The British Nuclear Industry:Status and Prospects Centre for International Governance Innovation (Canada) January 2009

www.cigionline.org

Concerns about security of supply and climate change frame the UK debate, and while the government has concluded that new nuclear build is a major part of any solution, public opinion remains deeply divided - not least because of the legacy of costly and inefficient former UK nuclear projects. This paper explores the status and prospects of the British nuclear industry, including its history, UK energy strategy and the evolving regulatory framework, and discusses the continuing concerns surrounding the prospective new nuclear build in the UK.

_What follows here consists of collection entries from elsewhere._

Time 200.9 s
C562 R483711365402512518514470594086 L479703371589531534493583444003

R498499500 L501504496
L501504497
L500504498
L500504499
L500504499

Concluding Paragraphs ..........

At every turn in the 2008 White Paper on Nuclear Power, the concerns that were raised during the consultation are eventually dismissed, with the balance of the argument always resting on the government’s side. It is hard not to see the whole consultation as a massive public relations exercise created to fit the policy – an “exercise in managed consent” as one Scottish critic put it. In a detailed analysis of the form and function of the nuclear consultation, another group of nuclear experts concluded:

To access true public opinion about such a high-stakes issue, the public consultation should have been clear, integrated, independent, and conducted over a long enough time-frame. Failure to do so has left the government vulnerable to legal challenge and may lead to hostility and mistrust of any future energy policy decision (Dorfman, 2008: 6).

Instead, the mantra throughout the consultation was that new nuclear power stations could make a positive contribution to maintaining a diverse energy mix in the UK and no contradictory evidence was allowed to stand in the way of this “fact.” More recently, the extravagant claims by ministers that new nuclear power stations will generate not only the energy the UK needs, but also 100,000 new jobs have emerged. But there are few details as to when and how these jobs will be created, and where they will be located (most could be in France rather than the UK, for example, were a French reactor design to be chosen).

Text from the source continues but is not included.